Maybe TS Eliot was right that April is the cruelest month. But here in California March was relentless. Atmospheric river after river doused hopes that the dark and cold might end. Even my third spring break sojourn to Los Angeles yielded downpour instead of sunshine, block-long puddles splashing down La Brea, the lake in Echo Park looking small and gloomy, bereft of swan boats. The mood of the city made me think of Humphrey Bogart getting drenched in Big Sleep, even of Harrison Ford in Blade Runner

The native Seattleite in me loved it, at least mostly, and I got a lot of work done on my novel.
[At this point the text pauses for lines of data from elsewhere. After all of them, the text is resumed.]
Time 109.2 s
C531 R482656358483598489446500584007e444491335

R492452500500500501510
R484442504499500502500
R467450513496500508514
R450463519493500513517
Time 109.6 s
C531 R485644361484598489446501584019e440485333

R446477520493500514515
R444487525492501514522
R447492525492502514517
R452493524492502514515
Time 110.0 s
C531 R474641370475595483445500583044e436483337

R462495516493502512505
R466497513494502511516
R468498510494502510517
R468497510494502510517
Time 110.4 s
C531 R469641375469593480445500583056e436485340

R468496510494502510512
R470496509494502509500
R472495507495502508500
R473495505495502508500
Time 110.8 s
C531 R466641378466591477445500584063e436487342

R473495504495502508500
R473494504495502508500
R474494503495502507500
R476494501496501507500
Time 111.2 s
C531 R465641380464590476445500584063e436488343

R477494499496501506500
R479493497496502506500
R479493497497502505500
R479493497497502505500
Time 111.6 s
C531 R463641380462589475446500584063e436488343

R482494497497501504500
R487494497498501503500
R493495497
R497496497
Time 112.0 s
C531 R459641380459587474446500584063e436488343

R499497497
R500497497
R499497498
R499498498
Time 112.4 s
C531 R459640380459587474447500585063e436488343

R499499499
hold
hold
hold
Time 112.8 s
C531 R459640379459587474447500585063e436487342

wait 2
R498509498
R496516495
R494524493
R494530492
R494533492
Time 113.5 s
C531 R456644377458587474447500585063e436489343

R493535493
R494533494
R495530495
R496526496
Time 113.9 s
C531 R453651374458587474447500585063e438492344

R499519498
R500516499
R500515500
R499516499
But my hope that at least a couple of obvious urban policy themes for a March blog post would emerge naturally from some alone time in LA didn’t quite work out. We’re at tax day now, and I keep finding that all I want to write about here is an art exhibit I saw at the Broad Museum nearly a month ago on a rainy Tuesday, and a couple of articles I read about Mexico. So that, dear readers, is what I’m going to run with.

Darkness in Enlightenment

The art exhibit was dubbed “William Kentridge: In Praise of Shadows.” To me the work of South African Kentridge speaks to how fundamental, physics-like concepts—motion, space, time—interact with human volition. As the the title to the exhibit suggests, Kentridge’s work also plays with light and shadow; in particular, the long shadow of colonialism.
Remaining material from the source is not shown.